O bicho homem
QUANDO EU ERA MIÚDA, OS MEUS PAIS arrendavam uma casa durante o Verão — e eu, que fazia anos nas férias grandes (nesse tempo, só começava a cheirar a lápis e cadernos novos lá para Outubro), tinha direito a festa, mas não à presença das amigas da escola. Para me compensar, chamavam-me para escolher o peru que seria servido ao jantar de uma fila interminável de animais vivos que um senhor com um pau conduzia rua fora ao som de gluglus. O facto de eu saber que a seguir iam embebedar o animal e torcer-lhe o pescoço (não que eu assistisse a tais manobras) era uma coisa que pura e simplesmente não me ocorria.
Numa dessas casas alugadas «à época», como na altura se dizia, havia uma grande capoeira onde uma ninhada de pintainhos fez as minhas delícias em certo Verão. A senhoria deixou-me então baptizar um deles e ser sua dona durante as férias e, nessas semanas, o meu Zé tornou-se um franguinho branco e bem-parecido. Porém, quando no ano seguinte voltámos à casa e perguntei por ele, o silêncio dos adultos disse tudo: o pobrezinho acabara provavelmente na panela de alguma canja. Não derramei, mesmo assim, demasiadas lágrimas: sabia desde tenra idade que os homens se alimentam há séculos de outros animais.

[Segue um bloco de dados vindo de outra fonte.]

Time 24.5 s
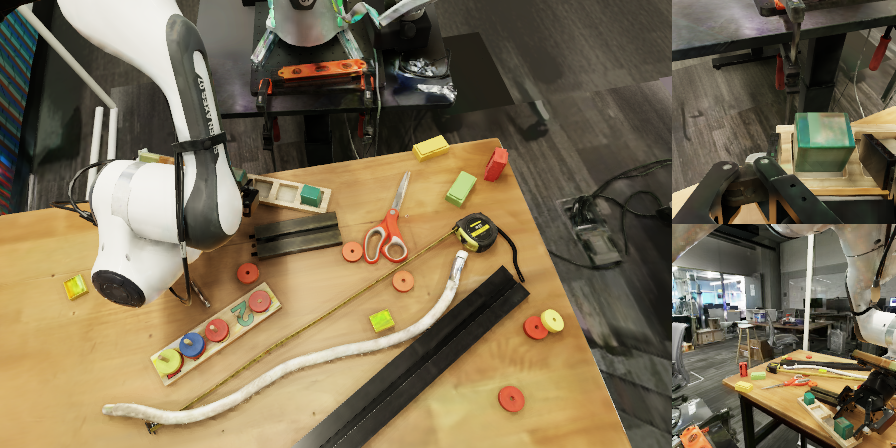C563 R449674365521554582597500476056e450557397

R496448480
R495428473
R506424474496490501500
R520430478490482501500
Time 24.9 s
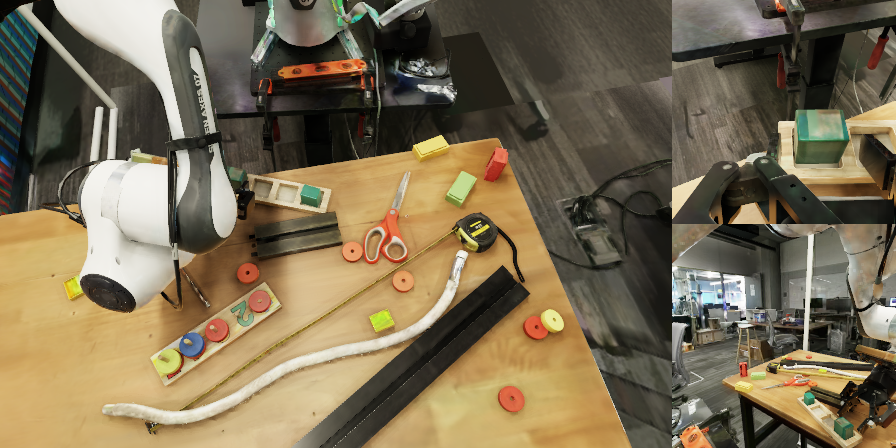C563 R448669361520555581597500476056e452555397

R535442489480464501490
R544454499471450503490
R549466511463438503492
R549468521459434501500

Tirando as condições terríveis com que certas espécies são criadas, tratadas e transportadas — que obviamente condeno —, tenho para mim que bicho é bicho e gente é gente, mesmo quando o animal de estimação é o nosso («Ai, parecia mesmo uma pessoa») ou quando dou o nome de José a um frango. Como tal, irrita-me um certo fundamentalismo na defesa dos direitos dos animais (já há quem reprove a leitura de Moby Dick, haja paciência…) quando os nossos mais velhos — aqueles que, segundo George Steiner, «cometem o crime de viver demasiado» — são abandonados tantas vezes à sua sorte pelas mesmas famílias que tratam como reis cão e gato. Por isso, um dia destes arrebitei a orelha (à cão) quando, numa dessas impessoais Praças da Alimentação de um qualquer centro comercial (cada um tem o que merece), um jovem casal analisava, na mesa ao lado, o orçamento familiar, perguntando-se se poderia pagar um «Day Care» (que interpretei precipitadamente como «Centro de Dia») ao Amadeu, para que não passasse tanto tempo sozinho. Imaginei que esse Amadeu solitário fosse um tio-avô sem filhos, recém-viúvo, que precisasse com urgência de cuidados e companhia; mas, ouvindo a conversa até ao fim, entendi que afinal se tratava de um cachorro mimado e choramingas que ia custar duzentos euros mensais aos donos para ser passeado e posto a fazer chichi duas vezes por dia. Adeus, futuro.